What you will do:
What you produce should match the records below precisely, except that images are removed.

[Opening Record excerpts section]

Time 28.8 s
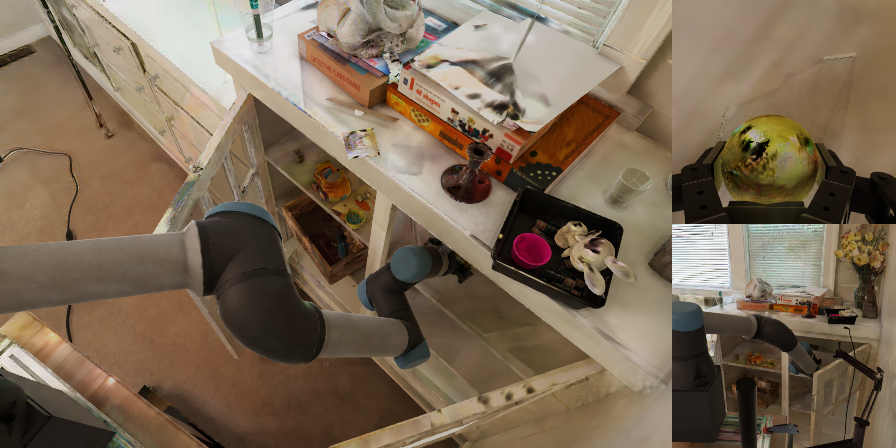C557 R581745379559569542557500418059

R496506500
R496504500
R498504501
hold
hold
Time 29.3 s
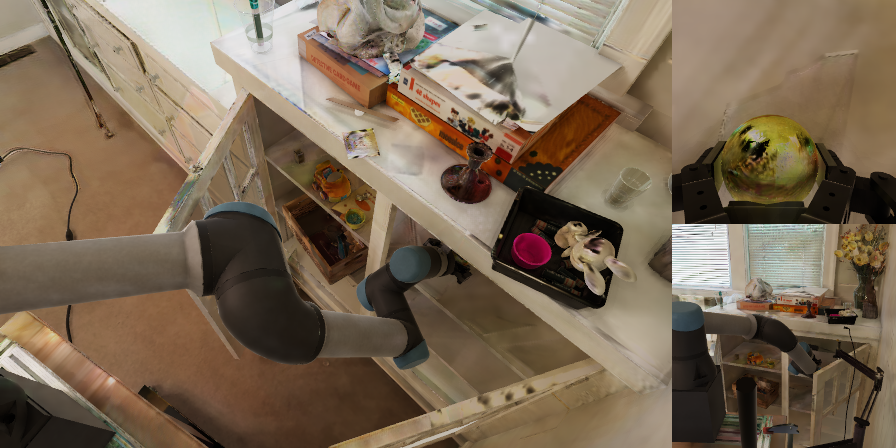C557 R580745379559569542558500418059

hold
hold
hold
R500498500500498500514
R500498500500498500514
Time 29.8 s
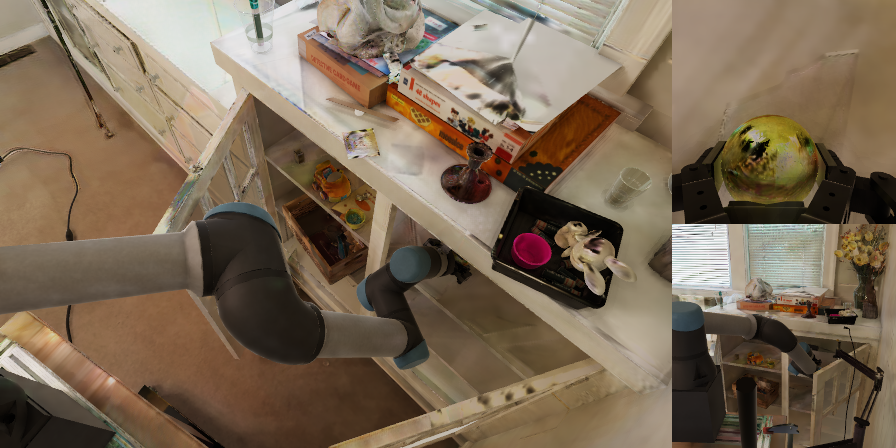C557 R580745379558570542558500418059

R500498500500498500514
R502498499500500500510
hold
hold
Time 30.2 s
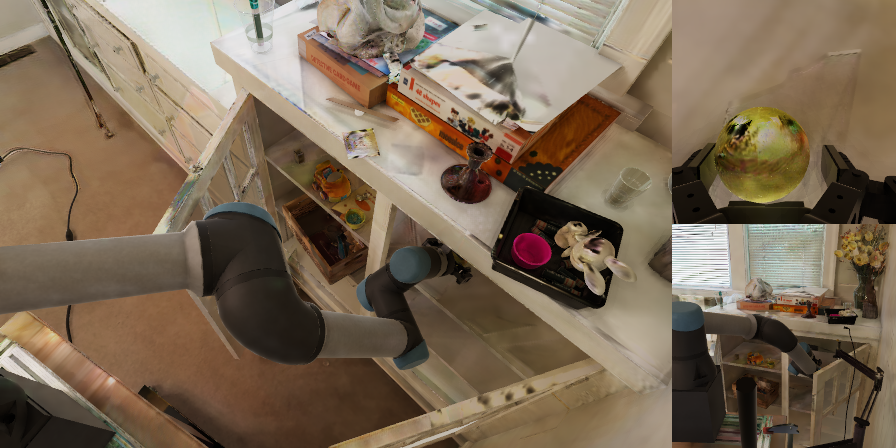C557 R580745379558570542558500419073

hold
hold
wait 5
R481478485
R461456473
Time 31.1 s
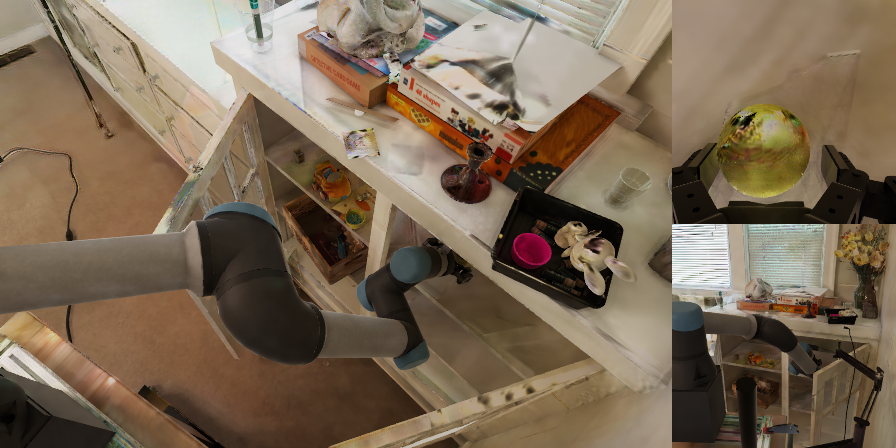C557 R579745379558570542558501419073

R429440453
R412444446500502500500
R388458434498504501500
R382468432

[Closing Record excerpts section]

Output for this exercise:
Time 28.8 s
C557 R581745379559569542557500418059

R496506500
R496504500
R498504501
hold
hold
Time 29.3 s
C557 R580745379559569542558500418059

hold
hold
hold
R500498500500498500514
R500498500500498500514
Time 29.8 s
C557 R580745379558570542558500418059

R500498500500498500514
R502498499500500500510
hold
hold
Time 30.2 s
C557 R580745379558570542558500419073

hold
hold
wait 5
R481478485
R461456473
Time 31.1 s
C557 R579745379558570542558501419073

R429440453
R412444446500502500500
R388458434498504501500
R382468432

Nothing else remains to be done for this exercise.